Once an opponent of nuclear power, Stewart Brand is now a big backer. With regard to the safety, cost, waste handling, and weapons potential of nuclear power, Brand writes, “I’ve learned to disbelieve much of what I’ve been told by my fellow environmentalists.” On safety, Brand notes, “year after year, the industry has had no significant accidents” in the operation of the world’s 443 civilian nuclear plants. “Radiation from nuclear energy has not killed a single American,” asserts Brand. He does look at the after-effects of the 1986 explosion at the Chernobyl nuclear plant which released a lot of radiation over swathes of northern Europe. He finds that the dire predictions that hundreds of thousands would die of radiation induced cancers turned out to be false. Weighing the safety tradeoffs between nuclear power and man-made global warming, Brand cites this observation from environmentalist Bill McKibben: “Nuclear power is a potential safety threat, if something goes wrong. Coal-fired power is guaranteed destruction, filling the atmosphere with planet-heating carbon when it operates the way it’s supposed to.”

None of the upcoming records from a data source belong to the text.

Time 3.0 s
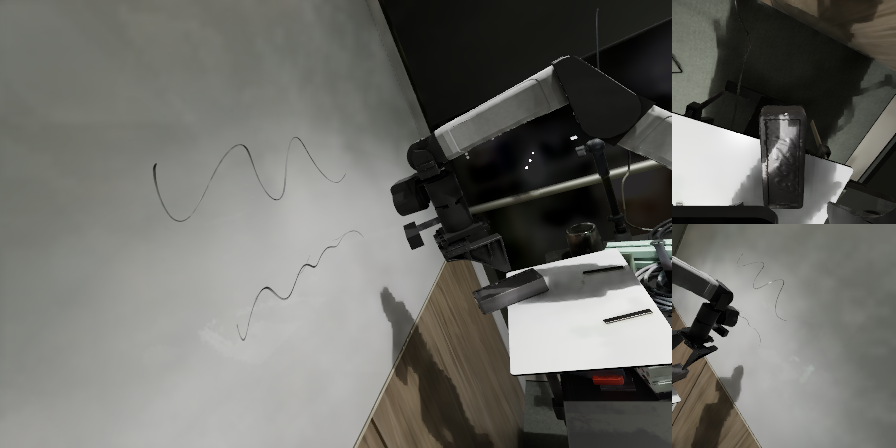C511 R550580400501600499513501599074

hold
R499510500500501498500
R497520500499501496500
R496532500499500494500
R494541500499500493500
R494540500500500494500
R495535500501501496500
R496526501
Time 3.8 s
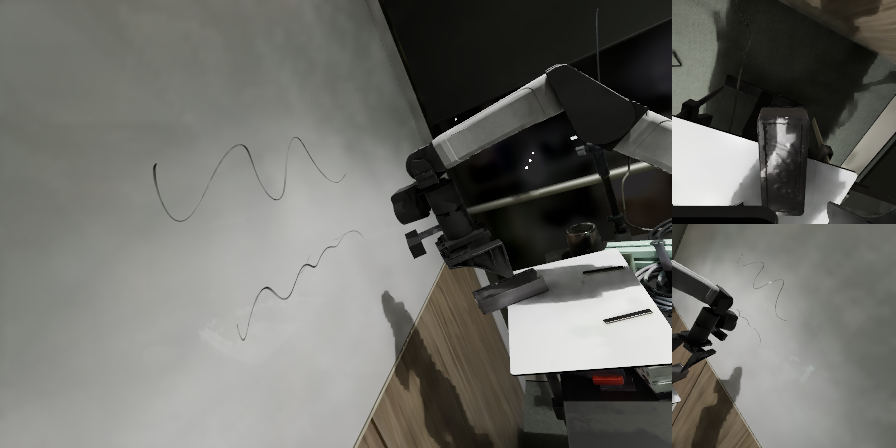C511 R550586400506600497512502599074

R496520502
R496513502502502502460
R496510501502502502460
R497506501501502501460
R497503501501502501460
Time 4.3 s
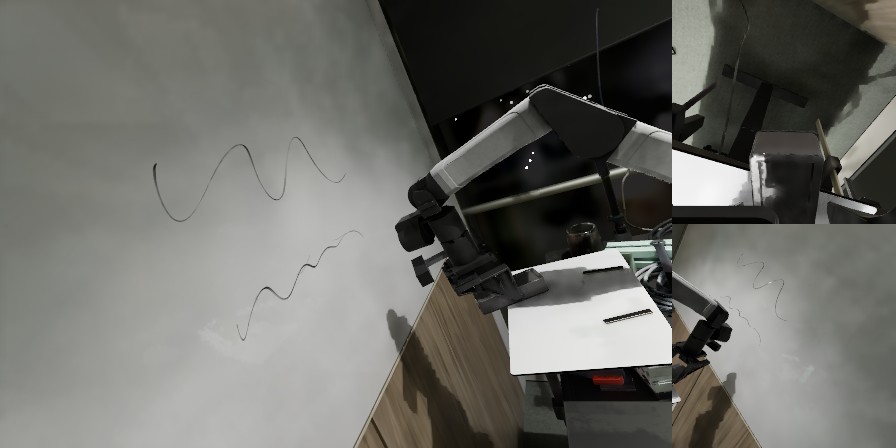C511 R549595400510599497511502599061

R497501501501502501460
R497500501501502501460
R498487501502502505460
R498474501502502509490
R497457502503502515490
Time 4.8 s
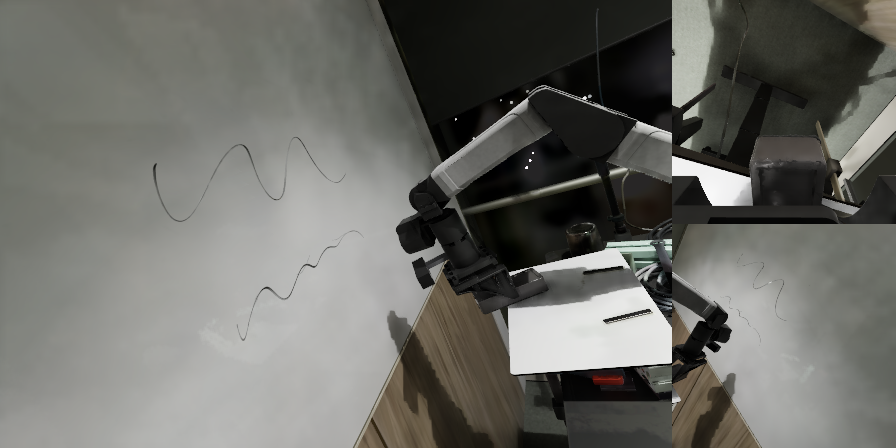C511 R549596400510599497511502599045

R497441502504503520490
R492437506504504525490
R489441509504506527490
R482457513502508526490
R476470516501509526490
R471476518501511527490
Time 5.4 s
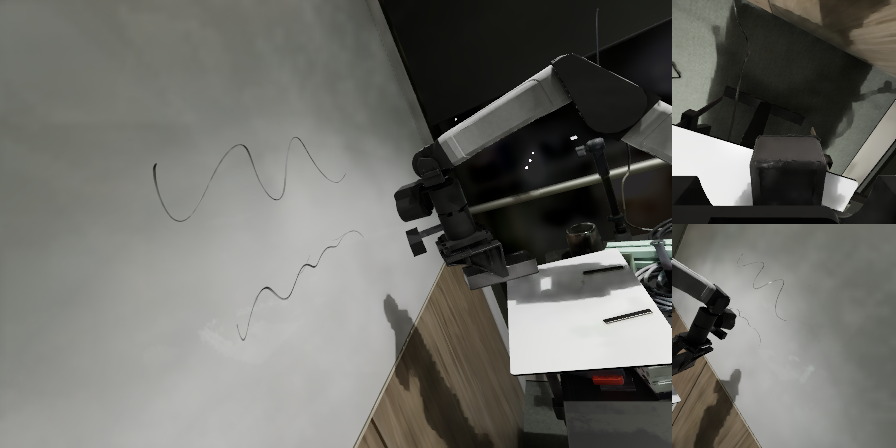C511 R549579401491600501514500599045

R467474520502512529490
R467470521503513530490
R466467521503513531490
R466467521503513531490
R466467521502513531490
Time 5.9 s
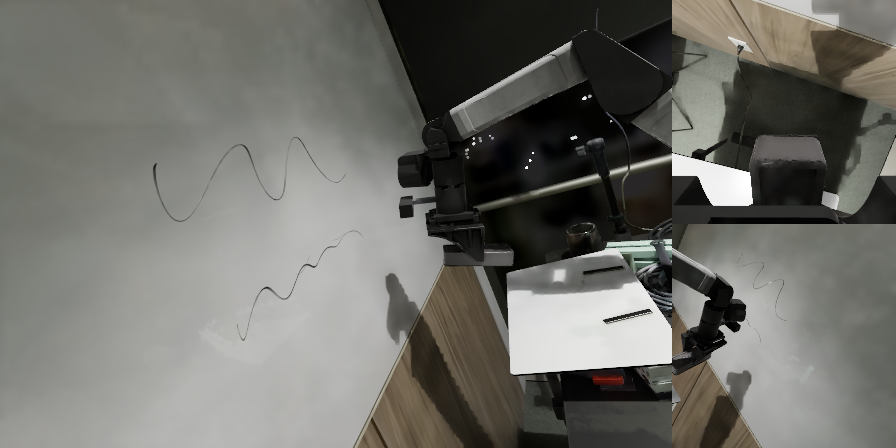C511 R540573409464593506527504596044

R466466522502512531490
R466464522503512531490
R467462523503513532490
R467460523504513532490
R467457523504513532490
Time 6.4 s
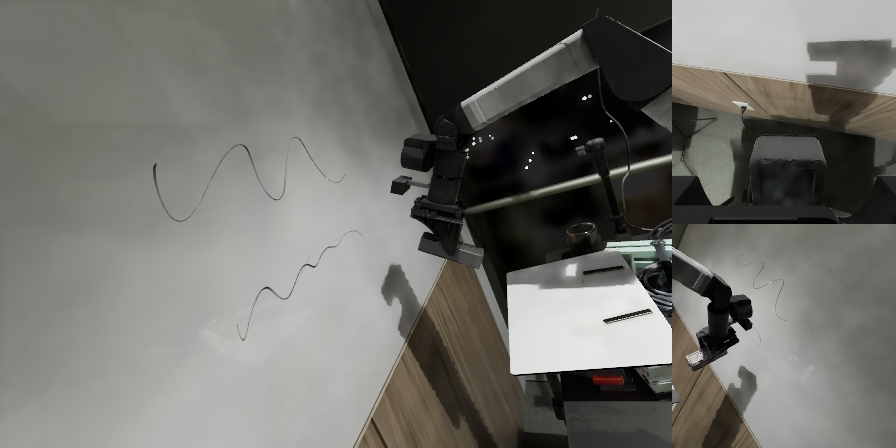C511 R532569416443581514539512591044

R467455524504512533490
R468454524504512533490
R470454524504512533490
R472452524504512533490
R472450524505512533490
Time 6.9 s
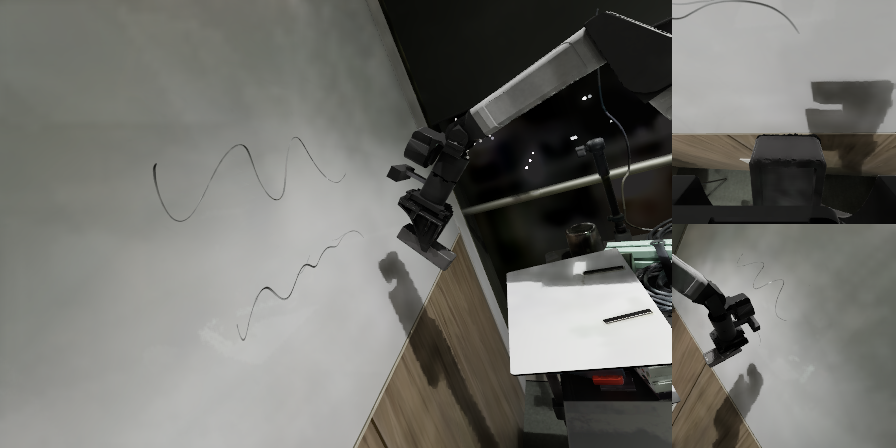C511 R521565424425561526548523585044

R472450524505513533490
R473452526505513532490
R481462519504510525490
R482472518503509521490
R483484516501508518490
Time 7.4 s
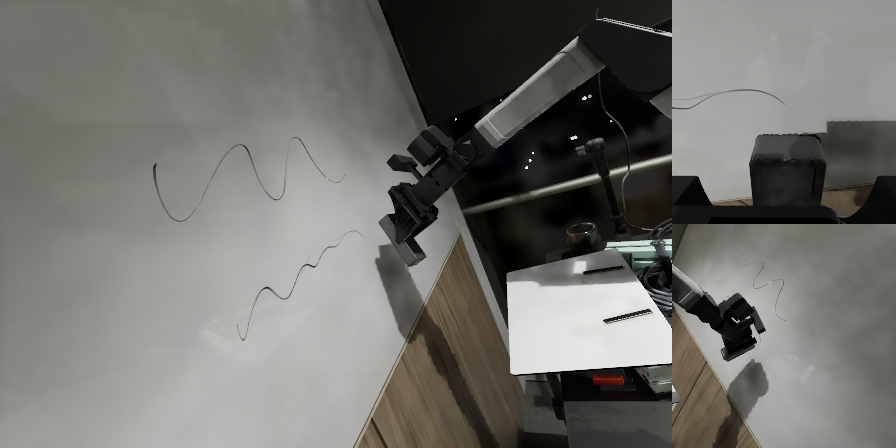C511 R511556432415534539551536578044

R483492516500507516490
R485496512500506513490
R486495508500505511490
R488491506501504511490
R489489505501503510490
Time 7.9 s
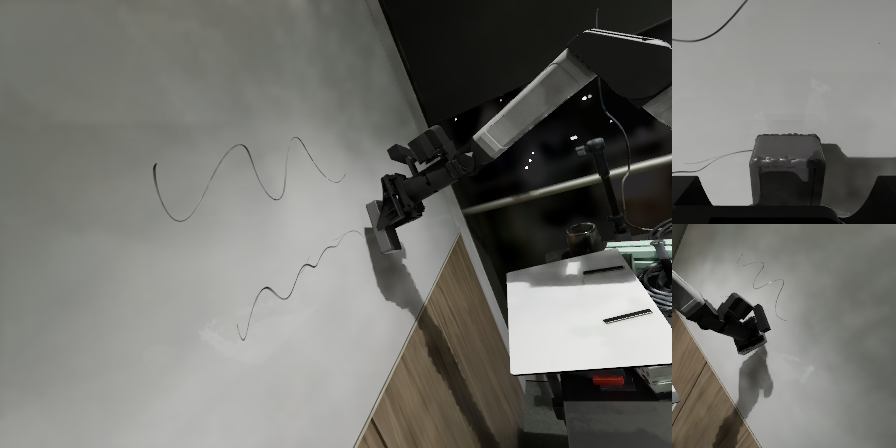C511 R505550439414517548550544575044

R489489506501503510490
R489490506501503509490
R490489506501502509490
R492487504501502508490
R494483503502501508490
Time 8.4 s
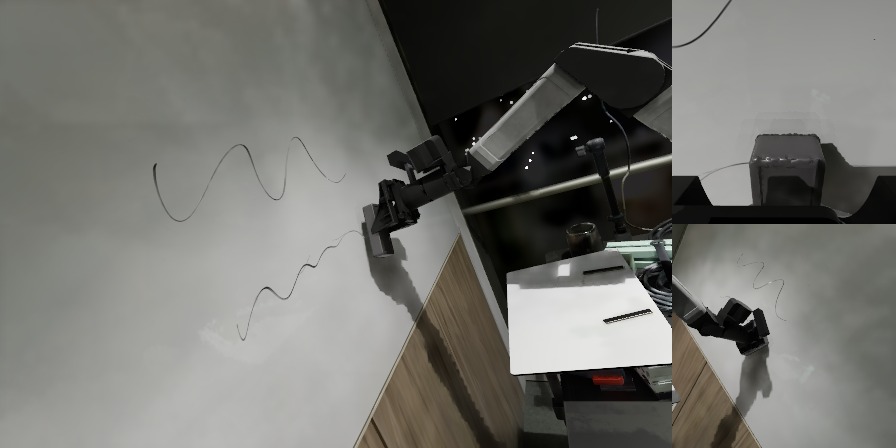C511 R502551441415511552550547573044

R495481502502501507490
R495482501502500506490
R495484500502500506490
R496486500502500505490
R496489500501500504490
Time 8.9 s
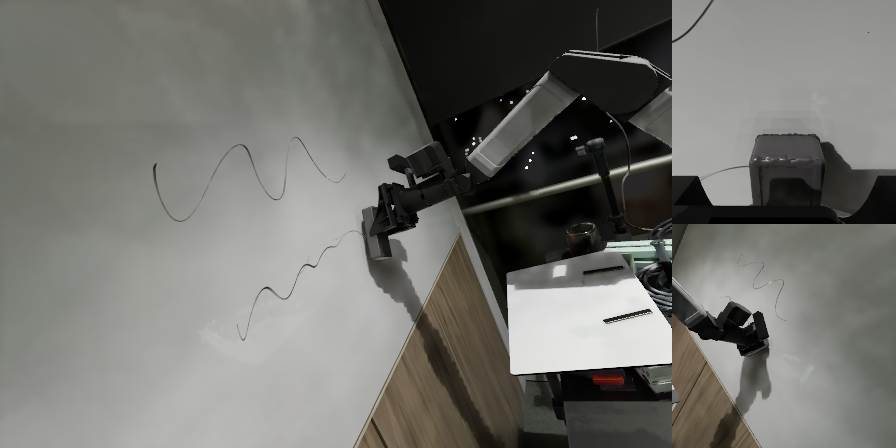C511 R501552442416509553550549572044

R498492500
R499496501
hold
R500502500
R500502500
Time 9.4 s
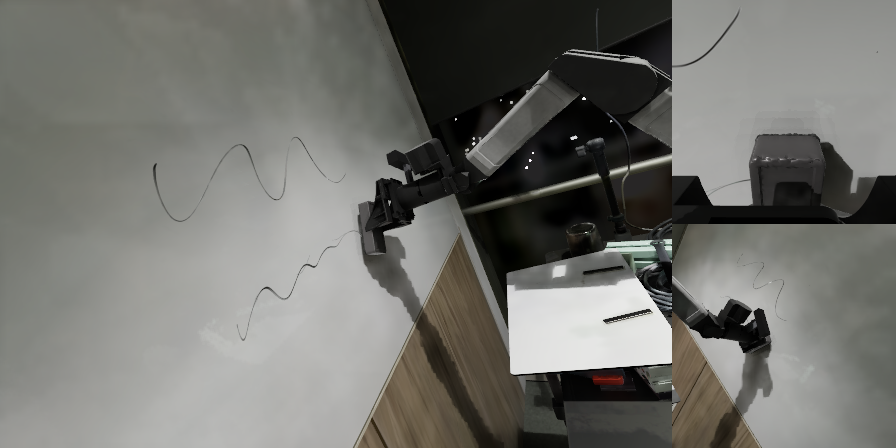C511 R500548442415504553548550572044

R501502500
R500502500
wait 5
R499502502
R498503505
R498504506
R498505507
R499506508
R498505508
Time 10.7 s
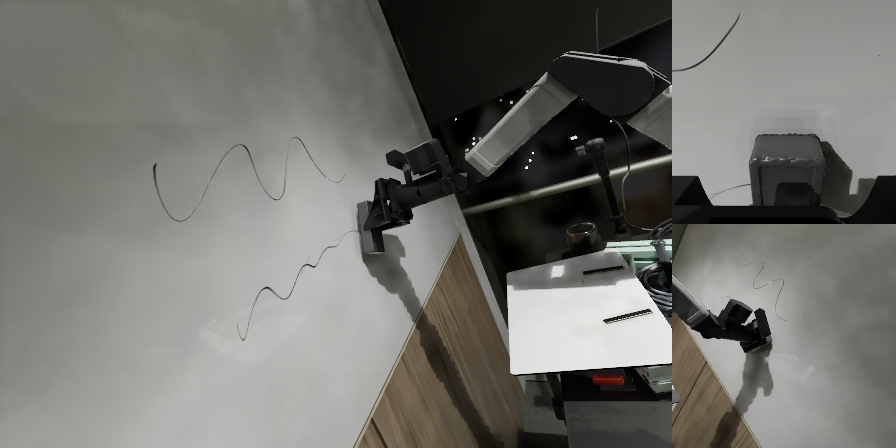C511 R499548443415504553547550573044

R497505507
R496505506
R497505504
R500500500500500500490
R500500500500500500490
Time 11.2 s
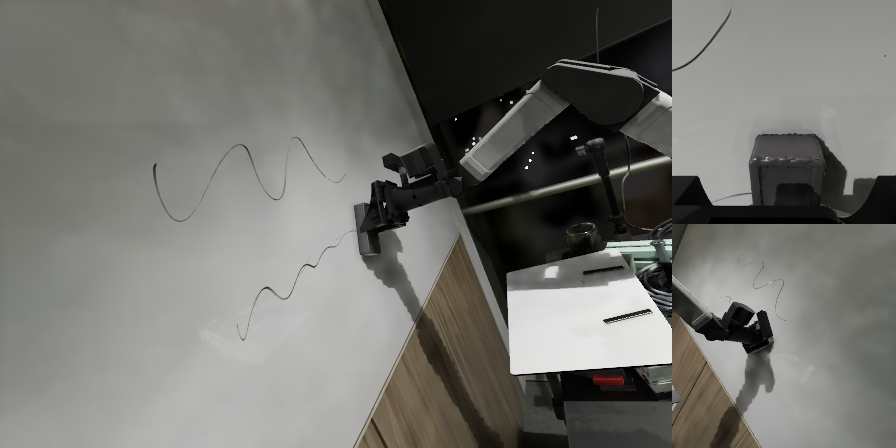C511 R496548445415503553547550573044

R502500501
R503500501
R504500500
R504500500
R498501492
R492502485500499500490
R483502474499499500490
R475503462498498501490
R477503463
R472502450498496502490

In the anti-nuke corner we have Al Gore, who pointedly cites "the grossly unacceptable economics of the present generation of reactors." He begins his chapter on the nuclear option: "In the world’s debate over how to produce electricity without generating massive quantities of greenhouse gas pollution, there is a radioactive white elephant in the middle of the room: nuclear power." A white elephant is generally an object that costs more to maintain than it is worth. And it turns out that nuclear energy’s excessive cost is one of two the chief arguments that Gore deploys against it. The second is the risk that nuclear fuel might be diverted to produce nuclear weapons. Gore quite rightly acknowledges that nuclear power is safe and that the issue of how to store nuclear waste could be solved.

Gore notes that in the 1960s, the old Atomic Energy Commission predicted that the United States would have 1,000 nuclear power plants operating by the year 2000. That didn’t happen. Instead only 104 plants are currently operating and they generate about 20 percent of the nation’s electricity. Construction costs for building a nuclear power plant have increased from $400 million in the 1970s to $4 billion by the 1990s and building times doubled. Gore highlights bottlenecks that could choke any nuclear renaissance, including the fact that critical components such as containment facilities to house reactors are currently being produced by only one Japanese company.